Bacterial growth can be modeled by the differential equation
\begin{align} \frac{\mathrm{d}n}{\mathrm{d}t} = k n, \end{align}where $n$ is the number of bacteria and $k$ is the growth rate. The idea here is that the number of bacteria will grow faster the more bacteria we have, because there are more to divide. Analytically, we know the solution to this differential equation is
\begin{align} n(t) = n_0 \mathrm{e}^{kt}, \end{align}i.e., exponential growth. But suppose we did not know how to derive that. We could simulate the differential equation. We do this by discretizing time. Instead of a derivative, we have a change in $n$ over a change in time $t$.
\begin{align} \frac{\mathrm{d}n}{\mathrm{d}t} \approx \frac{\Delta n}{\delta t} = k n. \end{align}Let's say we know $n$ and time zero, $n(0)$. Then $n$ at time $t = \Delta t$ is
\begin{align} n(\Delta t) \approx n(0) + \Delta n = n(0) + k n(0). \end{align}More generally, we can write
\begin{align} \frac{\mathrm{d}n}{\mathrm{d}t} = f(n), \end{align}and
\begin{align} n(t+\Delta t) \approx n(t) + \Delta t\,f(n). \end{align}So, we can instruct Python to take our current value of $n$, and then add $\Delta t$ times $f(n)$ to get our new $n$ at a time just a bit later on, at $t + \Delta t$. We repeat this over and over again to move forward in time. Let's code that up!
# Specify parameter
k = 1
# Specify my little time step
delta_t = 0.01
# Make an array of time points, evenly spaced up to 10
t = np.arange(0, 10, delta_t)
# Make an array to store the number of bacteria
n = np.empty_like(t)
# Set the initial number of bacteria
n[0] = 100
# Write a for loop to keep updating n as time goes on
for i in range(1, len(t)):
n[i] = n[i-1] + delta_t * k * n[i-1]
Ok! We just computed the time points and the number of bacteria, so we can just plot the result!
fig, ax = plt.subplots(1, 1)
ax.set_xlabel('time (units of $k^{-1}$)')
ax.set_ylabel('number of bacteria')
_ = ax.plot(t, n)
And there is the famous exponential growth!
This time stepping method is called Euler's method, and what we're doing is called numerical solution of a differential equation.

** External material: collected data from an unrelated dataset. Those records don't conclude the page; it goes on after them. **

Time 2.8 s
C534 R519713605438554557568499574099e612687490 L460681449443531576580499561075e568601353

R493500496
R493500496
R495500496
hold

a) Now it's time to simulate the Lotka-Volterra model. Since predator and prey both begin with "p," we'll call the predators foxes ($f$) and the prey rabbits ($r$). The differential equation describing the dynamics of the rabbit population is
\begin{align} \frac{\mathrm{d}r}{\mathrm{d}t} = \alpha r - \beta f r. \end{align}The first term at the right hand side is exponential growth, the same you would expect for a growing bacterial colony. The second term is killing off due to predation. If $f$ is large, more rabbits get hunted down.

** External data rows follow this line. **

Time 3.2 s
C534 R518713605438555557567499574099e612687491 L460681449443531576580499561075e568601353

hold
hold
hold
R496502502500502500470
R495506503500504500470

The differential equation describing the dynamics of the fox population is
\begin{align} \frac{\mathrm{d}f}{\mathrm{d}t} = \delta f r - \gamma f. \end{align}The first term represents growth in the fox population by consumption of rabbits. The second term is the natural die-off of foxes.

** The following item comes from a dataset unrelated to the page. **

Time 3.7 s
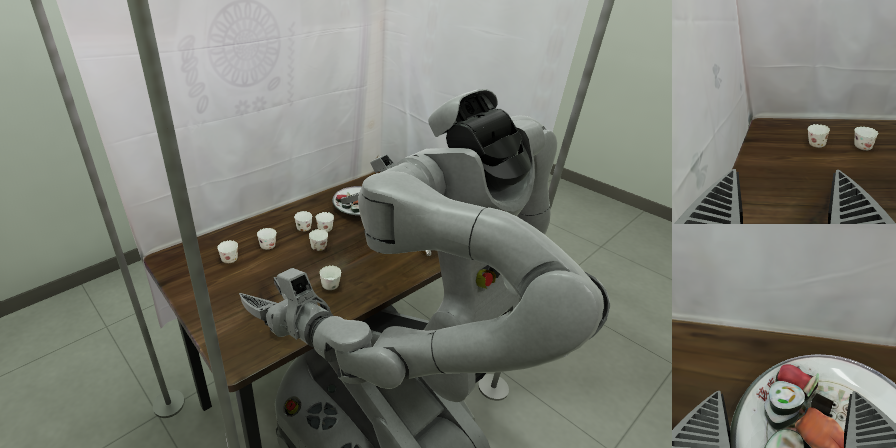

Your task in this exercise is to numerically solve these two differential equations together and then plot the result. Use the following parameter values
alpha = 1
beta = 0.2
delta = 0.3
gamma = 0.8
delta_t = 0.001
t = np.arange(0, 60, delta_t)
r[0] = 10
f[0] = 1
Even though there are now two differential equations, the procedure is the same, you update each by adding $\Delta t$ times the respective derivative.
When you plot the result, does it make sense?
b) [Bonus] Euler's method is probably the simplest way to solve differential equations, and is by no means the best. SciPy has an ODE solver, scipy.integrate.odeint()
that uses the more sophisticated and robust methods for solving systems of ODEs. Read the documentation about how scipy.integrate.odeint()
works and use it to solve the Lotka-Volterra system of ODEs.
This problem is tough; I'm not giving you directions, and you are kind of on your own to read the documentation and figure it out. It may be useful to read this tutorial I wrote to help students solve ODEs that come up in systems biology.